Which is growing faster — EFSI or NBTB or JPM or KO?

By revenue growth (latest reported year), NBT Bancorp Inc.

(NBTB) is pulling ahead at 10. 4% versus -1. 3% for Eagle Financial Services, Inc. (EFSI). On earnings-per-share growth, the picture is similar: The Coca-Cola Company grew EPS 23. 6% year-over-year, compared to -63. 2% for Eagle Financial Services, Inc.. Higher growth typically commands a higher valuation multiple — check whether the premium P/E or P/S is justified by the growth rate using the PEG ratio.

06

Which has better profit margins — EFSI or NBTB or JPM or KO?

The Coca-Cola Company (KO) is the more profitable company, earning 27.

3% net margin versus 7. 9% for Eagle Financial Services, Inc. — meaning it keeps 27. 3% of every revenue dollar as bottom-line profit. Operating margin tells a similar story: KO leads at 28. 7% versus 9. 5% for EFSI. At the gross margin level — before operating expenses — NBTB leads at 72. 1%, reflecting greater pricing power or product mix advantage. Stronger margins indicate durable pricing power, lower cost of revenue, or higher mix of software/services. They are one of the clearest signs of business quality.

07

Is EFSI or NBTB or JPM or KO more undervalued right now?

The PEG ratio (forward P/E divided by expected earnings growth rate) is the most precise measure of undervaluation relative to growth potential.

By this metric, JPMorgan Chase & Co. (JPM) is the more undervalued stock at a PEG of 0. 81x versus The Coca-Cola Company's 2. 26x. A PEG below 1. 0 is traditionally considered the threshold for growth-adjusted undervaluation. On forward earnings alone, NBT Bancorp Inc. (NBTB) trades at 11. 5x forward P/E versus 25. 3x for The Coca-Cola Company — 13. 7x cheaper on a one-year earnings basis. Analyst consensus price targets imply the most upside for JPM: 5. 9% to $339. 75.

08

Which pays a better dividend — EFSI or NBTB or JPM or KO?
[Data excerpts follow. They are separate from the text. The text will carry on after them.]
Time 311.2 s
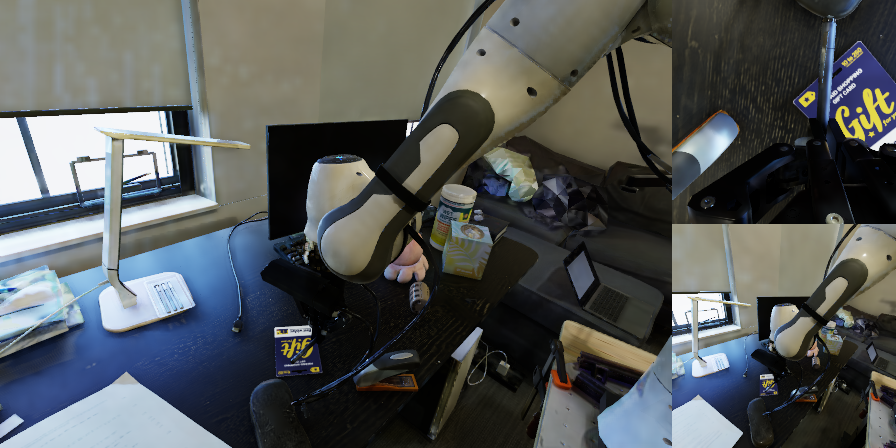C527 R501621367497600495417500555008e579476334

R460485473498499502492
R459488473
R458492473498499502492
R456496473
All stocks in this comparison pay dividends.

NBT Bancorp Inc. (NBTB) offers the highest yield at 3. 0%, versus 1. 9% for JPMorgan Chase & Co. (JPM).

09

Is EFSI or NBTB or JPM or KO better for a retirement portfolio?
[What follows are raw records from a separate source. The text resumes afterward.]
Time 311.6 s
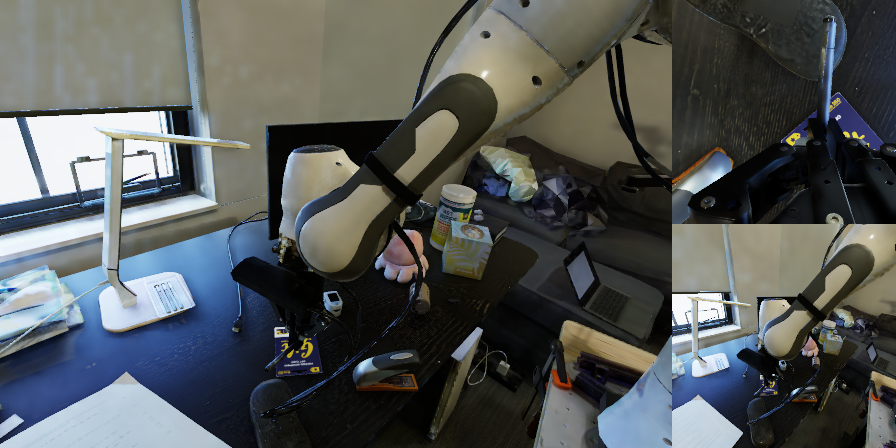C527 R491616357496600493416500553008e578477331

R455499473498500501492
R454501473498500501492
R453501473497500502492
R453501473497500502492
For long-horizon retirement investors, The Coca-Cola Company (KO) is the stronger choice — it scores higher on the combination of lower volatility, dividend reliability, and long-term compounding (low volatility (β -0.

20), 2. 5% yield, +121. 1% 10Y return). Both have compounded well over 10 years (KO: +121. 1%, NBTB: +108. 5%), confirming both are viable long-term holds — but the lower-volatility option typically results in less emotional selling during corrections. Retirement portfolios generally favour predictability over maximum returns. Consult a financial advisor before making allocation decisions.

10

What are the main differences between EFSI and NBTB and JPM and KO?
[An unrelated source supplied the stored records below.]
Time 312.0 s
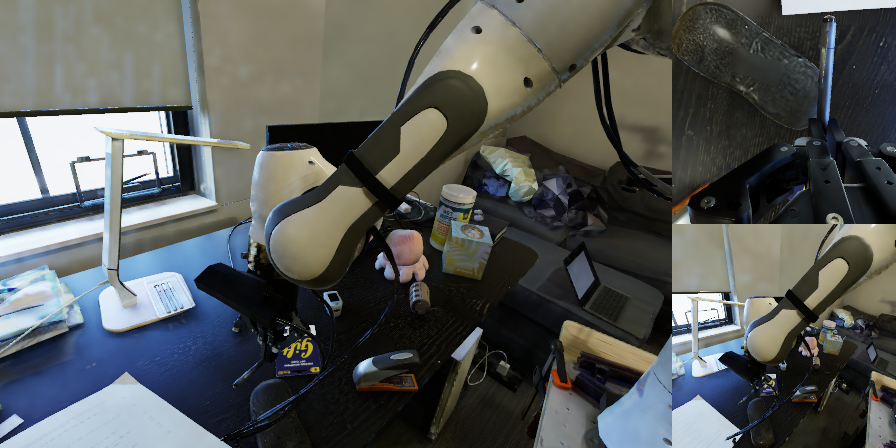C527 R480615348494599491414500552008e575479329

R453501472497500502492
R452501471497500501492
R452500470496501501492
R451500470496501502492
These companies operate in different sectors (EFSI (Financial Services) and NBTB (Financial Services) and JPM (Financial Services) and KO (Consumer Defensive)), which means they face different economic cycles, regulatory environments, and macro sensitivities — making direct comparison nuanced.

In terms of investment character: EFSI is a small-cap quality compounder stock; NBTB is a small-cap deep-value stock; JPM is a large-cap deep-value stock; KO is a large-cap quality compounder stock. These fundamental differences mean investors should not choose between them on a single metric — the "better stock" depends entirely on which of these characteristics aligns with your investment strategy.

You Might Also Compare

Based on how these companies actually compete and overlap — not just which sector they're filed under.